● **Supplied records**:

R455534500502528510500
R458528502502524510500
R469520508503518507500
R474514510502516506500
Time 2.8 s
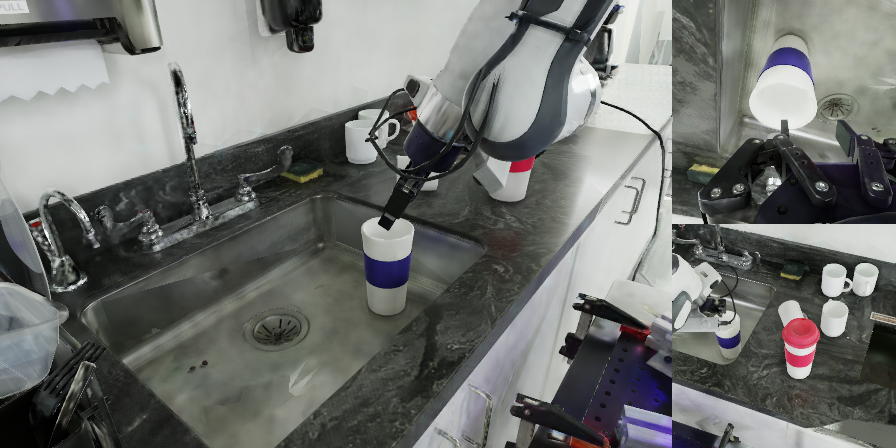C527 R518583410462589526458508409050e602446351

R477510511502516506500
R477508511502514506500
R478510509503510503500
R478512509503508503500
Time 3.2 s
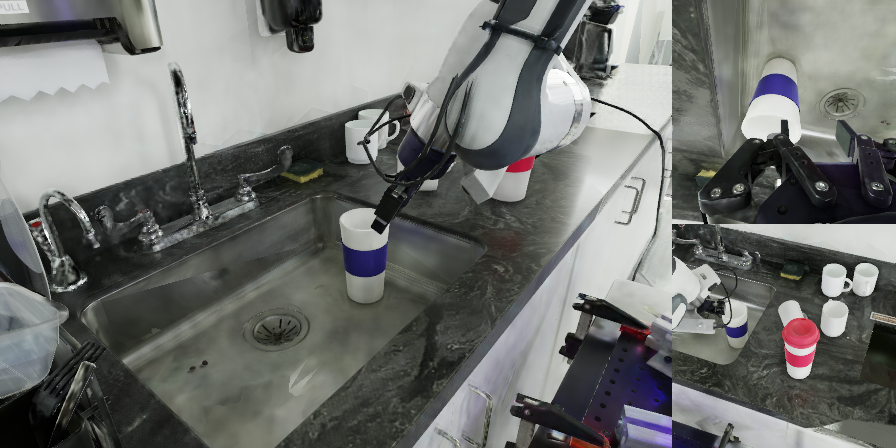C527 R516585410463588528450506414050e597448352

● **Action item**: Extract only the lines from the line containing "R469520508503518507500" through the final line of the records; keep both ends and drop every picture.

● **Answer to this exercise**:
R469520508503518507500
R474514510502516506500
Time 2.8 s
C527 R518583410462589526458508409050e602446351

R477510511502516506500
R477508511502514506500
R478510509503510503500
R478512509503508503500
Time 3.2 s
C527 R516585410463588528450506414050e597448352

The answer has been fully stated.